KodakCoin executive in trouble

Brendel serves as chief technology officer for Wenn Digital, which is partnering with Eastman Kodak for the KodakCoin ICO. Citing information from the register of German companies, MarketWatch reports that German officials barred him from holding an officer position at public firms in Germany. His name is several public documents for KodakCoin, including the cryptocurrency’s website, the whitepaper about it, and the KodakCoin filing with the Securities and Exchange Commission.

The executive states on his LinkedIn profile that he served as managing director at Prisma BI Solutions GmbH between 2012 and 2014 and that he was a chief executive and founder of the firm. The German register reveals that he was removed from his post as managing director there early last year due to a “lack of a substantial prerequisite.” German law states that this condition means someone cannot be a managing director for any GmbH for five years afterward.

Is it a problem for disclosure?

The Wenn Digital executive reportedly told MarketWatch that he was removed following a dispute Prisma had with German banks over its liabilities after it filed for bankruptcy in March 2015. The dispute followed his sale of a 51% interest to a firm in India, and he agreed to be barred for five years following a guilty plea on a charge of declaring bankruptcy too late. In Germany, that’s a criminal offense, MarketWatch added.

The SEC requires executives, officers and directors for public offerings to disclose their past business experience so that investors can evaluate their ability to manage and their integrity. The disclosure includes a listing of regulatory and legal proceedings over the last decade if the officer or director served as an executive officer at a firm that filed for bankruptcy while they were serving in that post or within two years before the firm filed for bankruptcy.

However, MarketWatch noted that KodakCoin is actually a private placement rather than a public offering, so it’s unclear whether such a disclosure would be material.

KodackCoin ICO delayed

Shares of Eastman Kodak have skyrocketed since the aged company announced its move into digital currencies, following in the footsteps of numerous other legacy firms seeking a piece of this newer, more exciting form of technology.
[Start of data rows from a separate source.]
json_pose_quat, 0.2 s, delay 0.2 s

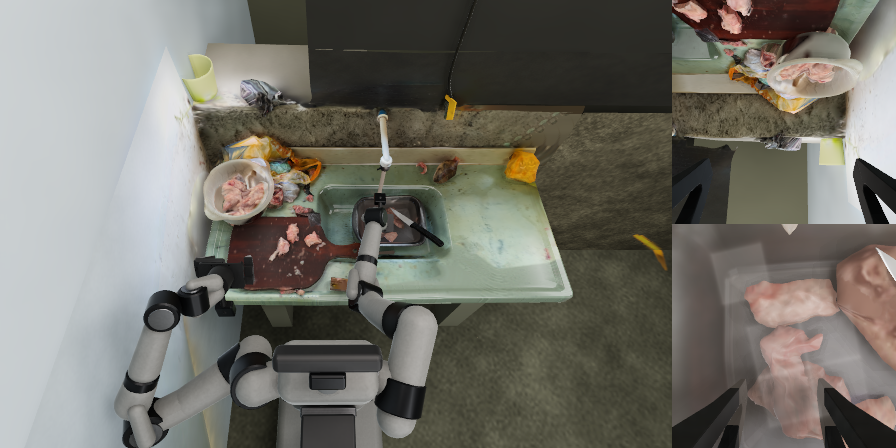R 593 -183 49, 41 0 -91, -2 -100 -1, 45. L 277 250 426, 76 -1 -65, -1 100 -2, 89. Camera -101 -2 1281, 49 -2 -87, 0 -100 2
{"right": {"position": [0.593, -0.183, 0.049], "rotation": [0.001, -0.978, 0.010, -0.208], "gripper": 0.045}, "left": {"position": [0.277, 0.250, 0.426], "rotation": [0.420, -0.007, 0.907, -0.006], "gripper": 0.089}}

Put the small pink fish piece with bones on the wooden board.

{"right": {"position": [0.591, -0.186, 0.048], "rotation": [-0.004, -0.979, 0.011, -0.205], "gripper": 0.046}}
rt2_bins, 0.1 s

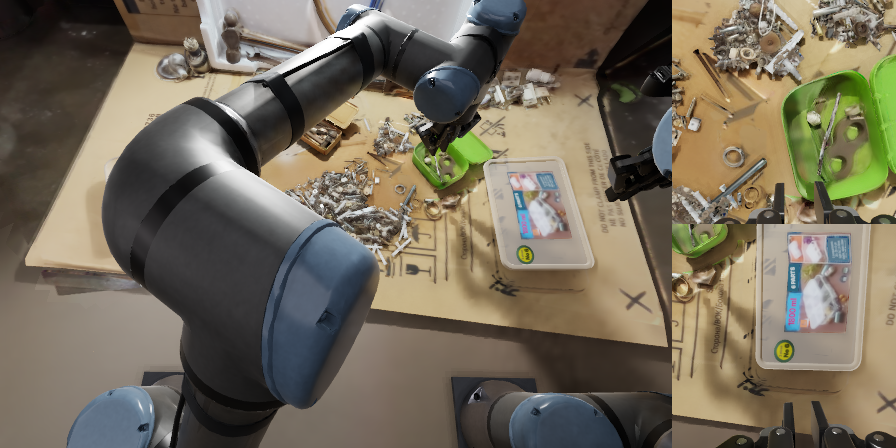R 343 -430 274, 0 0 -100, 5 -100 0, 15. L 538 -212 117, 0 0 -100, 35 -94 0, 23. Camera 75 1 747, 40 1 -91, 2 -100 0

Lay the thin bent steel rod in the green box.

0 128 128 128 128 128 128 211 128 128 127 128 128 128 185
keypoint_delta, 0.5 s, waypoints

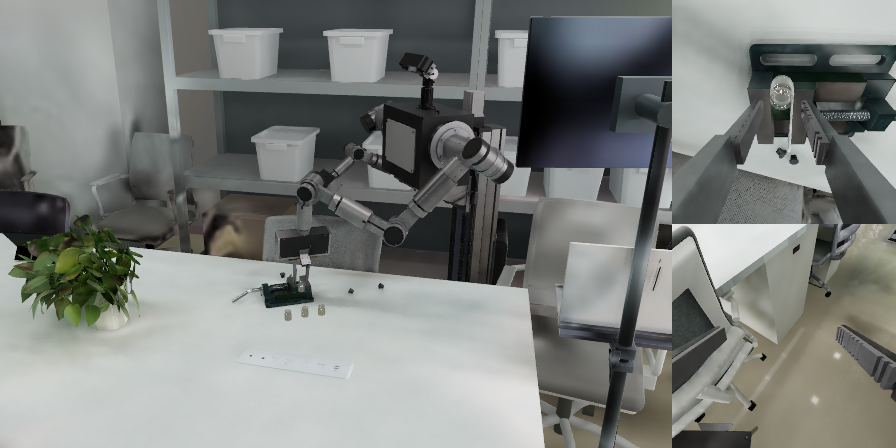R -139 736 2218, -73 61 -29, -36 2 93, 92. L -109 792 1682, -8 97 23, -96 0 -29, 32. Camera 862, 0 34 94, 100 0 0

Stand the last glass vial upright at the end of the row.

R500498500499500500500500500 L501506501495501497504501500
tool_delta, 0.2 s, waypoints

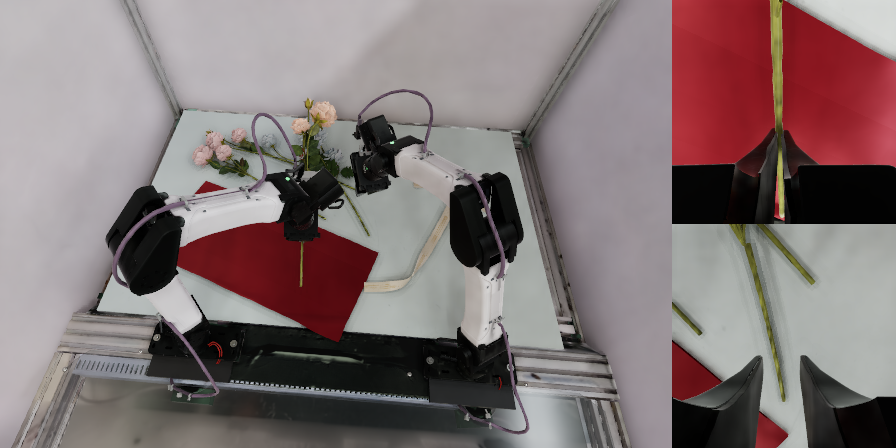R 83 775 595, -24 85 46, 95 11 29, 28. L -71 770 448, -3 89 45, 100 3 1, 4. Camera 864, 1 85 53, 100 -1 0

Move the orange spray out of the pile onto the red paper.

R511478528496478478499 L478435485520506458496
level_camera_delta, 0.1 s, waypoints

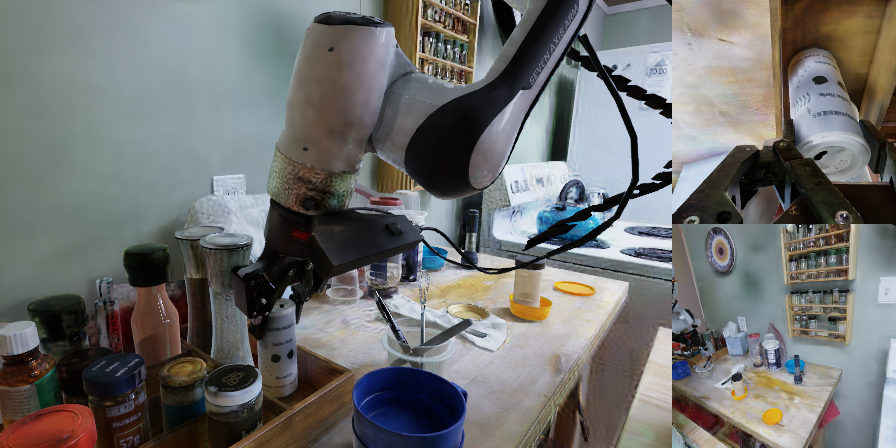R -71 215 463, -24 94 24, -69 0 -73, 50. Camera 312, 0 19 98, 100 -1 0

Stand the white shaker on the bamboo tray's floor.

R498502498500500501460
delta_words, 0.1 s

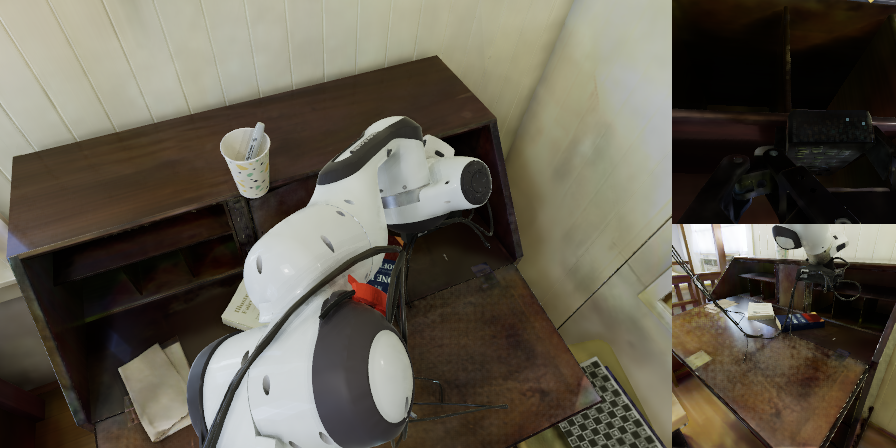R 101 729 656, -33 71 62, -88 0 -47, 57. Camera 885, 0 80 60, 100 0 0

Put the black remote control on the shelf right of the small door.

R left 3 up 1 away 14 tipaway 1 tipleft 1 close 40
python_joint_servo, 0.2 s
However, KodakCoin is causing problems even before its initial coin offering.

Eastman Kodak stock tumbled on Wednesday after it was revealed that the KodakCoin ICO was being delayed, and the shares slid further on Thursday after MarketWatch’s post about Brendel’s disclosures. KodakCoin delayed its ICO the same week it was to be held, citing “large interest” in the digital currency “with over 40,000 potential investors” trying to get in. The cryptocurrency venture said it needed extra time to vet potential investors ahead of the placement of its offering.